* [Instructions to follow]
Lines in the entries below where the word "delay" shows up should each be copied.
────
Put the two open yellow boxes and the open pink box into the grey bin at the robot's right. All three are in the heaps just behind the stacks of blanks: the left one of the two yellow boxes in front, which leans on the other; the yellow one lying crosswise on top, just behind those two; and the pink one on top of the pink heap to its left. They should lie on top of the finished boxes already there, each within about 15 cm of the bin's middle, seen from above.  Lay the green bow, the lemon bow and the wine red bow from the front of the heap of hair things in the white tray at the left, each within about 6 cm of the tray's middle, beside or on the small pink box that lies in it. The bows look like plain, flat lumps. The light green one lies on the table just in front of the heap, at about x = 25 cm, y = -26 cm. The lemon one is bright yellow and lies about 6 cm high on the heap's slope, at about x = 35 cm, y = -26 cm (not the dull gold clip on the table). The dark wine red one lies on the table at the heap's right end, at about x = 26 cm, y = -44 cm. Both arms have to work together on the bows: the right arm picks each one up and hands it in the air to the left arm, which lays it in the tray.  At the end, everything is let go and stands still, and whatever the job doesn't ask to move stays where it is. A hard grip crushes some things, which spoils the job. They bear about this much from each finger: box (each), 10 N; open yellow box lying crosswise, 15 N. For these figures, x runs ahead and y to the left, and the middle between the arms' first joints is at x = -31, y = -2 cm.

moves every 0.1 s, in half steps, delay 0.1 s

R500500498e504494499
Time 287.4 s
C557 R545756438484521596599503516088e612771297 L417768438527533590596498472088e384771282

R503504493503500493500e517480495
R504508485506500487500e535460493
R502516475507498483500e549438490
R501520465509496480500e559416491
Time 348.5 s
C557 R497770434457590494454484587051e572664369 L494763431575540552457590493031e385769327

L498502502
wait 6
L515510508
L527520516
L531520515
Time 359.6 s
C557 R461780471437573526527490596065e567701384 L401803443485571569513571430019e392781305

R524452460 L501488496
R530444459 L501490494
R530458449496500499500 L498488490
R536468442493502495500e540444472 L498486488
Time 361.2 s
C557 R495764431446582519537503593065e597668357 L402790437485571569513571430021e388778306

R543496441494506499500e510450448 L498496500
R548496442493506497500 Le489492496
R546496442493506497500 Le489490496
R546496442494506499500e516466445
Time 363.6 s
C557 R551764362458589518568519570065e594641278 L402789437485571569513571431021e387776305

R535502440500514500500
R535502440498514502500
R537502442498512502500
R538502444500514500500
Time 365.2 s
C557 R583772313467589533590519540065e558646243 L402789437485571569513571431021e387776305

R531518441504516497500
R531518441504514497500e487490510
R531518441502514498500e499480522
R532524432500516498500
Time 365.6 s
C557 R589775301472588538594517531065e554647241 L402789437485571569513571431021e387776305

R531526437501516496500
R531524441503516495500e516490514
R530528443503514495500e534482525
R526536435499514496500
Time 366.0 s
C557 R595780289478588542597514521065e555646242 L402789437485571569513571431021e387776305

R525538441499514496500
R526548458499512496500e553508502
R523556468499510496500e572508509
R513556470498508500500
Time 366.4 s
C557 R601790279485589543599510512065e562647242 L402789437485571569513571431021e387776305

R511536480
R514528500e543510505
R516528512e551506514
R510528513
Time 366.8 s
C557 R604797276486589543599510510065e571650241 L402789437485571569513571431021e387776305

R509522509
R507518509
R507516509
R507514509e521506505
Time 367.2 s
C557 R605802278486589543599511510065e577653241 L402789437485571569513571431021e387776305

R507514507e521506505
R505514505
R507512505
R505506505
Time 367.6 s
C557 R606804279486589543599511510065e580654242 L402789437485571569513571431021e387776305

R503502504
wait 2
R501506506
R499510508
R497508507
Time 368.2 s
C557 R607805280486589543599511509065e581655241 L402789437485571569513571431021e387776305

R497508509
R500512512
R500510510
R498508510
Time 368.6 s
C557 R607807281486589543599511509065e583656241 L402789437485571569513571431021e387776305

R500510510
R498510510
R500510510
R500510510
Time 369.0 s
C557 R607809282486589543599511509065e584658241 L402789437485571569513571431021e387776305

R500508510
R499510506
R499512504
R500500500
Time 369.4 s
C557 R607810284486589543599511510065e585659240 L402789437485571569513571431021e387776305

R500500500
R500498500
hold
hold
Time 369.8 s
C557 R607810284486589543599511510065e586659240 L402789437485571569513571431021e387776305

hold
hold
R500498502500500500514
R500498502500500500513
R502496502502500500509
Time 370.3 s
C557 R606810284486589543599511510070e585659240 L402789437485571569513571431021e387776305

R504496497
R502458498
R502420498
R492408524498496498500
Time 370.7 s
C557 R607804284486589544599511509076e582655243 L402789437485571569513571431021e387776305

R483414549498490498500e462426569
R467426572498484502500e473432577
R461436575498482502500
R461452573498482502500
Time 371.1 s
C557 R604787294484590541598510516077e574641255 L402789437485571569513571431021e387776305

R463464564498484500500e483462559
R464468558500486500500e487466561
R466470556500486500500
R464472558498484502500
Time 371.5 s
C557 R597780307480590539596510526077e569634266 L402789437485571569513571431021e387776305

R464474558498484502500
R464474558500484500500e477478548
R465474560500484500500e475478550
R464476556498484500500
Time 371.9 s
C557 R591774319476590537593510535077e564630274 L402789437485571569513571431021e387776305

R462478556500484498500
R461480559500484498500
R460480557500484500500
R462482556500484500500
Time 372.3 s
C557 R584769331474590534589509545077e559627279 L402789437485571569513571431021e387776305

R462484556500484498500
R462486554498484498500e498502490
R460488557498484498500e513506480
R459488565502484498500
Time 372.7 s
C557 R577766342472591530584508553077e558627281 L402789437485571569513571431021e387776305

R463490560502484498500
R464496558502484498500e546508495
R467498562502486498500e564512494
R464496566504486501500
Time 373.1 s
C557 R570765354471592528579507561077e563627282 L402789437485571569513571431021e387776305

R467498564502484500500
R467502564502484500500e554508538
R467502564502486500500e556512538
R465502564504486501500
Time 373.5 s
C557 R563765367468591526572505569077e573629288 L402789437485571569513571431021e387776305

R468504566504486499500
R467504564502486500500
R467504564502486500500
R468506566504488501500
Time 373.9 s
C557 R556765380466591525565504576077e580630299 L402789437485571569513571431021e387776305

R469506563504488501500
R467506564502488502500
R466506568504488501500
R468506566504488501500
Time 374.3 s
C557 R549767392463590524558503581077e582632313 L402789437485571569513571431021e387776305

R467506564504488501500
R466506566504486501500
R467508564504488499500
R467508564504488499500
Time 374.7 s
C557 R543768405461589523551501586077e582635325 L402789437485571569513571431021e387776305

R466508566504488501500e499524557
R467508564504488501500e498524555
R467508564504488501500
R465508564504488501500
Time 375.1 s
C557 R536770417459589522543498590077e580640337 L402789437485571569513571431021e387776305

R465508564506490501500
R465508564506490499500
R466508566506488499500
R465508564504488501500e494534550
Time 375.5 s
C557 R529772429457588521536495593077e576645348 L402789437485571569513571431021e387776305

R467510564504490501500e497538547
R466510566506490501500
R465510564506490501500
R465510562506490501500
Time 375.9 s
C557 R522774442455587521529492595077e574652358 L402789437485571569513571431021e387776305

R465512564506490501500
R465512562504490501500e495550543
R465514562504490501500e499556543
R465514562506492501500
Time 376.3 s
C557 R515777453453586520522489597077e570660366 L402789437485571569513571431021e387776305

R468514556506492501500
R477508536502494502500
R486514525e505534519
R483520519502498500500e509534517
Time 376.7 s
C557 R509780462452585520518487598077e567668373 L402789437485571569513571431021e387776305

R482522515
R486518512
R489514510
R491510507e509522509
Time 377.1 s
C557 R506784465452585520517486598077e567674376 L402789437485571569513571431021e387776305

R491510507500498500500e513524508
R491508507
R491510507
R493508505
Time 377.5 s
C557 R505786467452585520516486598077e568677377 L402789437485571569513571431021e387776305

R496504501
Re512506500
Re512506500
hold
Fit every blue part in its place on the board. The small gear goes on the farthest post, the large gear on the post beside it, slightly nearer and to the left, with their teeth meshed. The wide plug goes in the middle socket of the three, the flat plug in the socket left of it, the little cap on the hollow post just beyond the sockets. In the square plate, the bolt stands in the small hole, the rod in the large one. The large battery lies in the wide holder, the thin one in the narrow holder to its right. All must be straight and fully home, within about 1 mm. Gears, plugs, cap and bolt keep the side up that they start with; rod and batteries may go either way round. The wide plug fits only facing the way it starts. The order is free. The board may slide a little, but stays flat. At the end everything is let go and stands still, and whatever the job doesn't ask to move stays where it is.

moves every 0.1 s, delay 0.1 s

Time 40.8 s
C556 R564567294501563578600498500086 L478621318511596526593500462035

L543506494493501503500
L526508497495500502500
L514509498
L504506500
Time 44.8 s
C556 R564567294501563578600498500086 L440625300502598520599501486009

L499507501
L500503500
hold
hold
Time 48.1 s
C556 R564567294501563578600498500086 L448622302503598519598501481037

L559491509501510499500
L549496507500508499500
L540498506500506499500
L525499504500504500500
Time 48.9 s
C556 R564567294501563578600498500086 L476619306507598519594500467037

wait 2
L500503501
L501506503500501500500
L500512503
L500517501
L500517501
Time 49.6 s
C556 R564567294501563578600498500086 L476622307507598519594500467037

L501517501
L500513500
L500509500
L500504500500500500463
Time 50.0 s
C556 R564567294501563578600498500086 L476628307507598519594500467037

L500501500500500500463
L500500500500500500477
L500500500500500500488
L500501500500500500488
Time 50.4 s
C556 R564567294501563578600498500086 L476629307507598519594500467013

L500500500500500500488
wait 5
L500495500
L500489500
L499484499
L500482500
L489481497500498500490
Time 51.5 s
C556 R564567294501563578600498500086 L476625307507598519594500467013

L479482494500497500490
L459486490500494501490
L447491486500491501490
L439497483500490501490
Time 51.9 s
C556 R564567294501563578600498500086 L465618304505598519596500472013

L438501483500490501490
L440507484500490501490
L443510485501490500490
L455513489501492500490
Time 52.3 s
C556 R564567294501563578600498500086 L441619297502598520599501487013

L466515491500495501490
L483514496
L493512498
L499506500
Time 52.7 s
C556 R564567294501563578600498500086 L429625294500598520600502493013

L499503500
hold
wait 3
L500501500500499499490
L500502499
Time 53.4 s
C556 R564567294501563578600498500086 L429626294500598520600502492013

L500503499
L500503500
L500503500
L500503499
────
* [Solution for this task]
moves every 0.1 s, in half steps, delay 0.1 s
moves every 0.1 s, delay 0.1 s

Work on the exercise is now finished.